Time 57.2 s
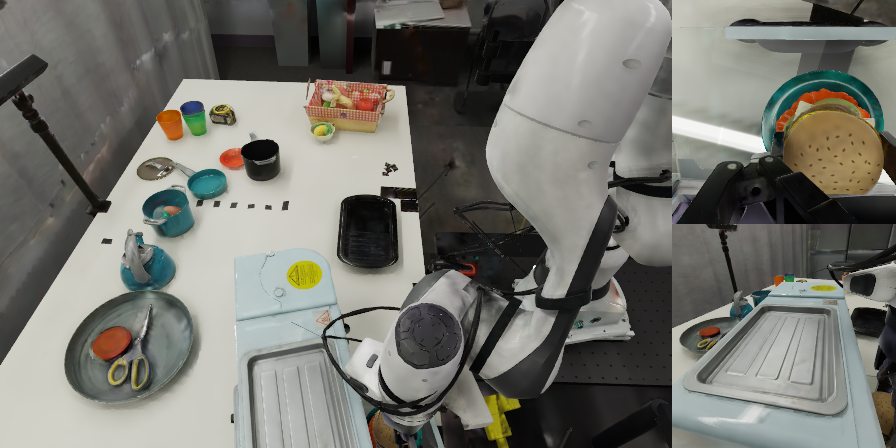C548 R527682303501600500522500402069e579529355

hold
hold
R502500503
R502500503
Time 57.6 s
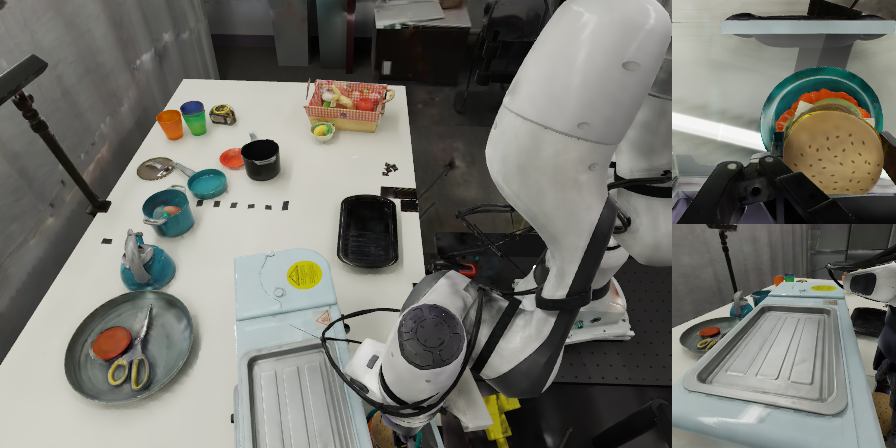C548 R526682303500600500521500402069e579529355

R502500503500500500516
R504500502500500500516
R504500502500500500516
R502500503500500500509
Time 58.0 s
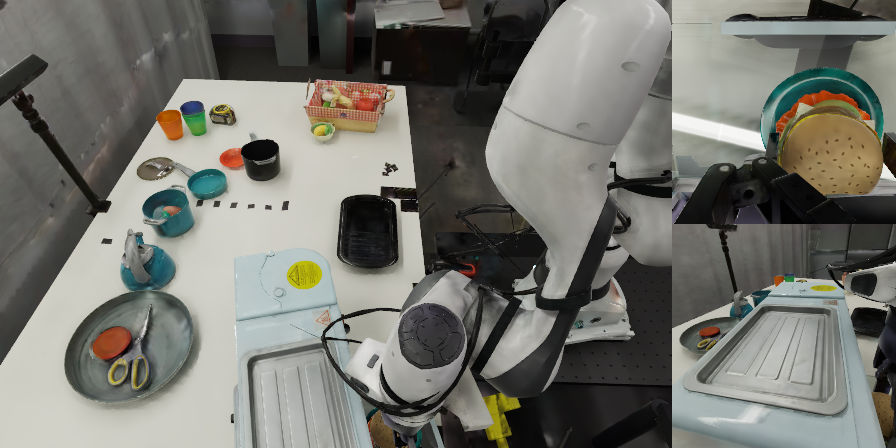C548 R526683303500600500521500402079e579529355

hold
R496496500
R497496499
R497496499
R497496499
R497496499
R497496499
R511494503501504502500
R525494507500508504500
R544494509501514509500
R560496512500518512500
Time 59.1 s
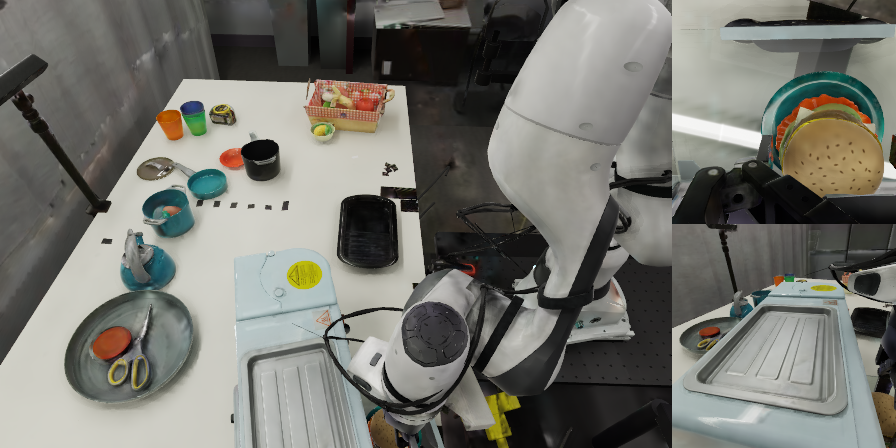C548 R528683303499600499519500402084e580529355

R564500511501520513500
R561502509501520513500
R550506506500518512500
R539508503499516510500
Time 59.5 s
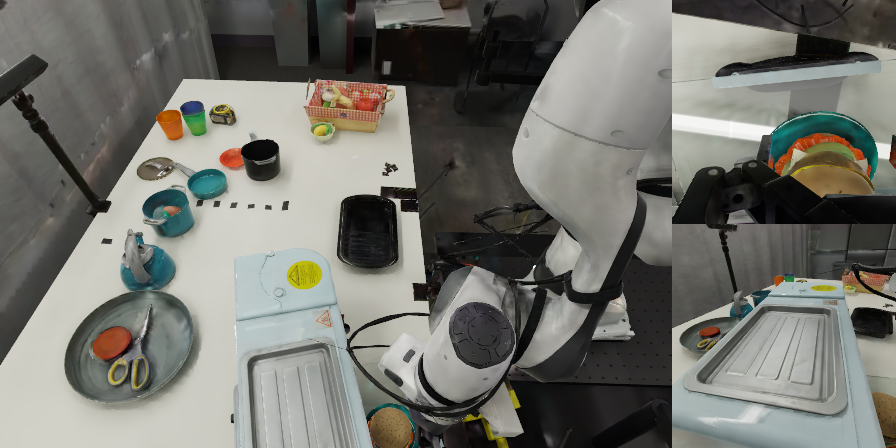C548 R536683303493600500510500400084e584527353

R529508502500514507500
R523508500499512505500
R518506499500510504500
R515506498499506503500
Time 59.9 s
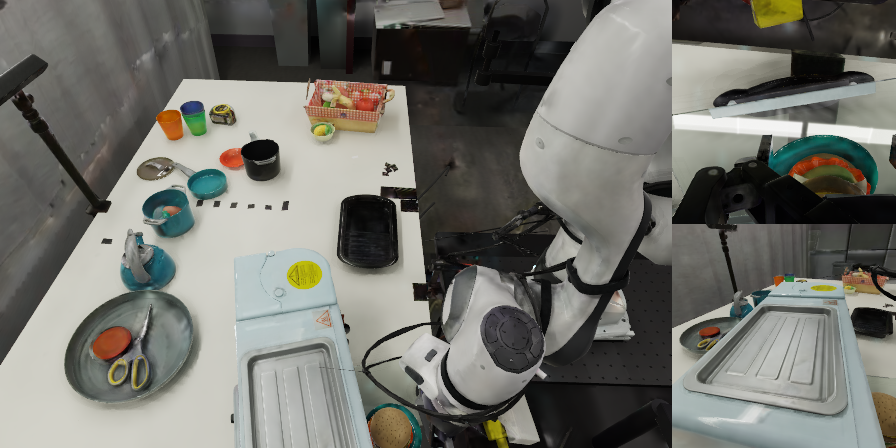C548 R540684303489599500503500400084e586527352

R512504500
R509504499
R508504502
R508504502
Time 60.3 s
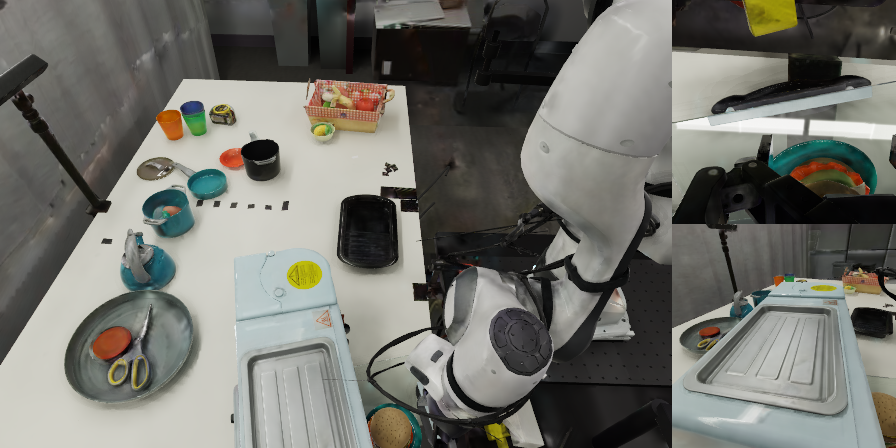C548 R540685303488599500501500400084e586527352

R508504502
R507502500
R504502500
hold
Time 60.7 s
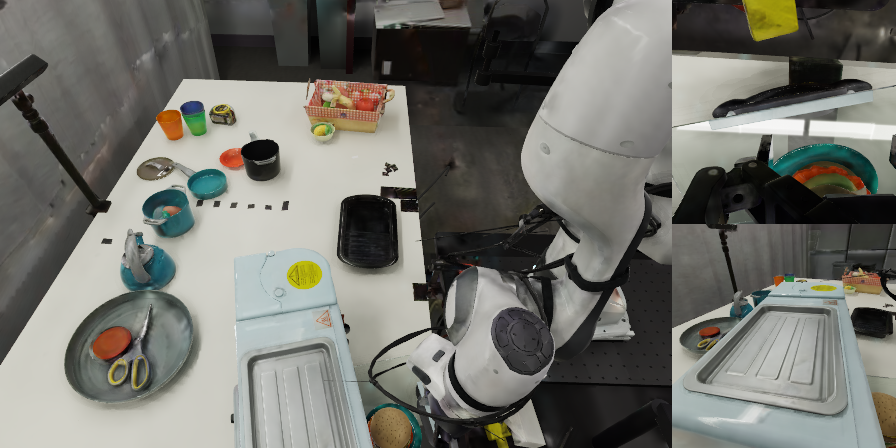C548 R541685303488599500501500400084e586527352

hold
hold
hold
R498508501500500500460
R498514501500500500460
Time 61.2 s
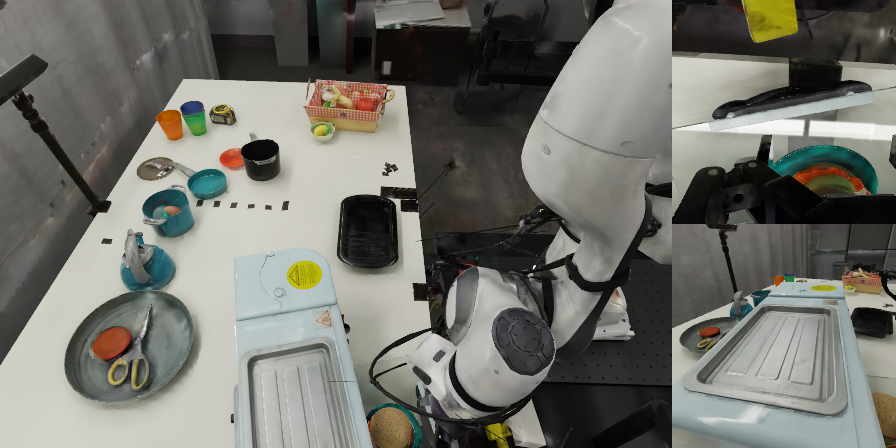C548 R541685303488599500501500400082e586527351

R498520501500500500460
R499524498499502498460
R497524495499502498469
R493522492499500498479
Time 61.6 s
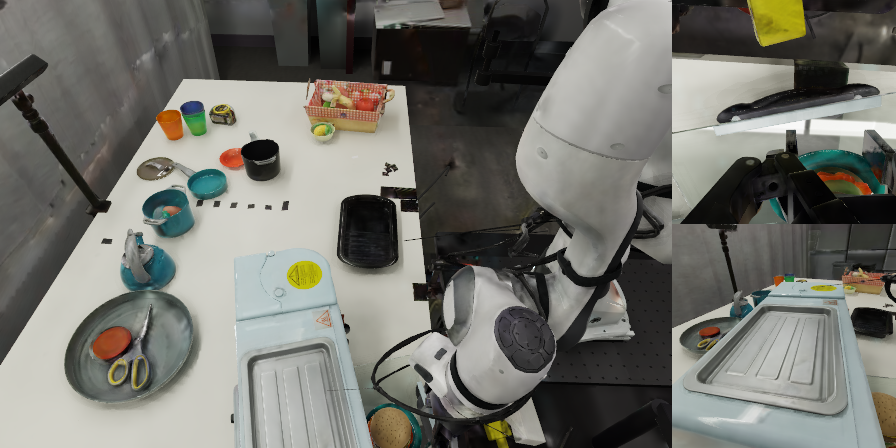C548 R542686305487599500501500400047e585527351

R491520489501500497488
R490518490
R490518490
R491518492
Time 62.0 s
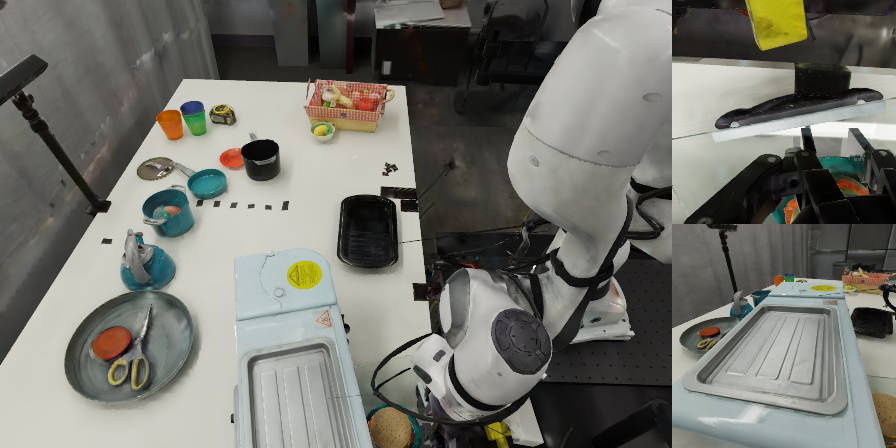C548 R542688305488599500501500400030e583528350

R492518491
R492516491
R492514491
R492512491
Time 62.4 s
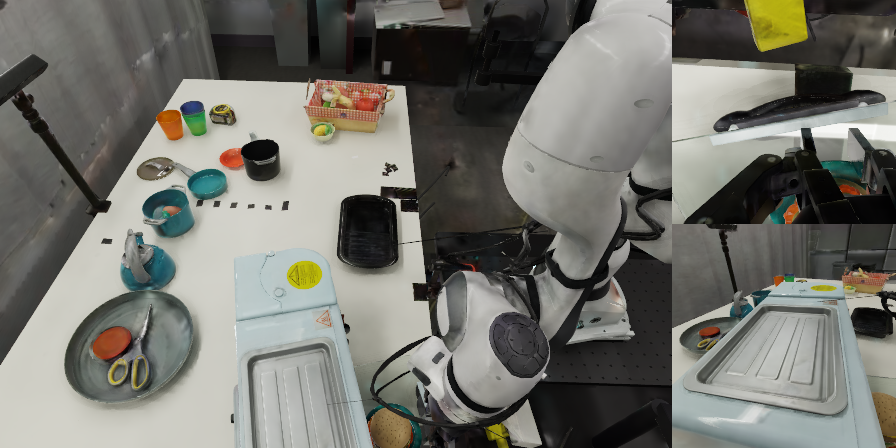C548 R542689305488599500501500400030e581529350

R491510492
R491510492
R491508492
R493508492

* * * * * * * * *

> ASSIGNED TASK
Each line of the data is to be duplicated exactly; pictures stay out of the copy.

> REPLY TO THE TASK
Time 57.2 s
C548 R527682303501600500522500402069e579529355

hold
hold
R502500503
R502500503
Time 57.6 s
C548 R526682303500600500521500402069e579529355

R502500503500500500516
R504500502500500500516
R504500502500500500516
R502500503500500500509
Time 58.0 s
C548 R526683303500600500521500402079e579529355

hold
R496496500
R497496499
R497496499
R497496499
R497496499
R497496499
R511494503501504502500
R525494507500508504500
R544494509501514509500
R560496512500518512500
Time 59.1 s
C548 R528683303499600499519500402084e580529355

R564500511501520513500
R561502509501520513500
R550506506500518512500
R539508503499516510500
Time 59.5 s
C548 R536683303493600500510500400084e584527353

R529508502500514507500
R523508500499512505500
R518506499500510504500
R515506498499506503500
Time 59.9 s
C548 R540684303489599500503500400084e586527352

R512504500
R509504499
R508504502
R508504502
Time 60.3 s
C548 R540685303488599500501500400084e586527352

R508504502
R507502500
R504502500
hold
Time 60.7 s
C548 R541685303488599500501500400084e586527352

hold
hold
hold
R498508501500500500460
R498514501500500500460
Time 61.2 s
C548 R541685303488599500501500400082e586527351

R498520501500500500460
R499524498499502498460
R497524495499502498469
R493522492499500498479
Time 61.6 s
C548 R542686305487599500501500400047e585527351

R491520489501500497488
R490518490
R490518490
R491518492
Time 62.0 s
C548 R542688305488599500501500400030e583528350

R492518491
R492516491
R492514491
R492512491
Time 62.4 s
C548 R542689305488599500501500400030e581529350

R491510492
R491510492
R491508492
R493508492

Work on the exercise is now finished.